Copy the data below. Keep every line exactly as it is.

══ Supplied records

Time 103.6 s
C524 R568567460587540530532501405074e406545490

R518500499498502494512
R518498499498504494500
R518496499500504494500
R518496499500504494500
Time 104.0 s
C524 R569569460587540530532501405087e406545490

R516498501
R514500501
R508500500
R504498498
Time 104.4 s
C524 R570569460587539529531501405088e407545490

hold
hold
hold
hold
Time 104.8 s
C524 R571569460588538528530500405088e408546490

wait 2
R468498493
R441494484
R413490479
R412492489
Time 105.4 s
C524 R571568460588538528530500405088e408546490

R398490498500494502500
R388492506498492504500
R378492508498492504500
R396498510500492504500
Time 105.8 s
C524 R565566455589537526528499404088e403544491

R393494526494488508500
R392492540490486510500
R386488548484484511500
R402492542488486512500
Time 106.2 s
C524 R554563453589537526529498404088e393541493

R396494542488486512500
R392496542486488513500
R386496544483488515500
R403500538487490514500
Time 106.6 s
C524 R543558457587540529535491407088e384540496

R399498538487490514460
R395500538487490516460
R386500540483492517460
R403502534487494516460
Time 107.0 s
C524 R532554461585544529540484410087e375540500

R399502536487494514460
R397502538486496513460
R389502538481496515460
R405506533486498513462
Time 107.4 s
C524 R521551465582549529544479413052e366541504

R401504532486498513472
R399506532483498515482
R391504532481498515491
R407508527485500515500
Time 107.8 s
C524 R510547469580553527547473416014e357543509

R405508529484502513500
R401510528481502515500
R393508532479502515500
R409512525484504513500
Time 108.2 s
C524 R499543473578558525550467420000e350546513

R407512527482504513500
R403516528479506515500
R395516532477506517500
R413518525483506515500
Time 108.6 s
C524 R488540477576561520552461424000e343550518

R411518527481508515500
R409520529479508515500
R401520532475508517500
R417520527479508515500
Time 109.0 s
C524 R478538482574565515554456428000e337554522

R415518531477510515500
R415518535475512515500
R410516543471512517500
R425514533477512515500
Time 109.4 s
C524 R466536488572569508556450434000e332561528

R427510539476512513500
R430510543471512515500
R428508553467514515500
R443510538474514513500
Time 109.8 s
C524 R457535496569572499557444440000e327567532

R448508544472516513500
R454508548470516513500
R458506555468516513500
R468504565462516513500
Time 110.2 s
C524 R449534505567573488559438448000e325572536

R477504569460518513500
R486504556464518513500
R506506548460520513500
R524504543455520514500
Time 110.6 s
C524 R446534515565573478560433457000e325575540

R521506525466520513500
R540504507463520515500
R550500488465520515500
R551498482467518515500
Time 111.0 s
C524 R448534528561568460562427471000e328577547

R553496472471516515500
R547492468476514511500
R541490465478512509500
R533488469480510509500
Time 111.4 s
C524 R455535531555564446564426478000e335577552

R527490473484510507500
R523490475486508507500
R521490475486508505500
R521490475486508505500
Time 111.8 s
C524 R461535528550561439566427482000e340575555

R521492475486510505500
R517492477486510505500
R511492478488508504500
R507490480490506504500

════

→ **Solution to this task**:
Time 103.6 s
C524 R568567460587540530532501405074e406545490

R518500499498502494512
R518498499498504494500
R518496499500504494500
R518496499500504494500
Time 104.0 s
C524 R569569460587540530532501405087e406545490

R516498501
R514500501
R508500500
R504498498
Time 104.4 s
C524 R570569460587539529531501405088e407545490

hold
hold
hold
hold
Time 104.8 s
C524 R571569460588538528530500405088e408546490

wait 2
R468498493
R441494484
R413490479
R412492489
Time 105.4 s
C524 R571568460588538528530500405088e408546490

R398490498500494502500
R388492506498492504500
R378492508498492504500
R396498510500492504500
Time 105.8 s
C524 R565566455589537526528499404088e403544491

R393494526494488508500
R392492540490486510500
R386488548484484511500
R402492542488486512500
Time 106.2 s
C524 R554563453589537526529498404088e393541493

R396494542488486512500
R392496542486488513500
R386496544483488515500
R403500538487490514500
Time 106.6 s
C524 R543558457587540529535491407088e384540496

R399498538487490514460
R395500538487490516460
R386500540483492517460
R403502534487494516460
Time 107.0 s
C524 R532554461585544529540484410087e375540500

R399502536487494514460
R397502538486496513460
R389502538481496515460
R405506533486498513462
Time 107.4 s
C524 R521551465582549529544479413052e366541504

R401504532486498513472
R399506532483498515482
R391504532481498515491
R407508527485500515500
Time 107.8 s
C524 R510547469580553527547473416014e357543509

R405508529484502513500
R401510528481502515500
R393508532479502515500
R409512525484504513500
Time 108.2 s
C524 R499543473578558525550467420000e350546513

R407512527482504513500
R403516528479506515500
R395516532477506517500
R413518525483506515500
Time 108.6 s
C524 R488540477576561520552461424000e343550518

R411518527481508515500
R409520529479508515500
R401520532475508517500
R417520527479508515500
Time 109.0 s
C524 R478538482574565515554456428000e337554522

R415518531477510515500
R415518535475512515500
R410516543471512517500
R425514533477512515500
Time 109.4 s
C524 R466536488572569508556450434000e332561528

R427510539476512513500
R430510543471512515500
R428508553467514515500
R443510538474514513500
Time 109.8 s
C524 R457535496569572499557444440000e327567532

R448508544472516513500
R454508548470516513500
R458506555468516513500
R468504565462516513500
Time 110.2 s
C524 R449534505567573488559438448000e325572536

R477504569460518513500
R486504556464518513500
R506506548460520513500
R524504543455520514500
Time 110.6 s
C524 R446534515565573478560433457000e325575540

R521506525466520513500
R540504507463520515500
R550500488465520515500
R551498482467518515500
Time 111.0 s
C524 R448534528561568460562427471000e328577547

R553496472471516515500
R547492468476514511500
R541490465478512509500
R533488469480510509500
Time 111.4 s
C524 R455535531555564446564426478000e335577552

R527490473484510507500
R523490475486508507500
R521490475486508505500
R521490475486508505500
Time 111.8 s
C524 R461535528550561439566427482000e340575555

R521492475486510505500
R517492477486510505500
R511492478488508504500
R507490480490506504500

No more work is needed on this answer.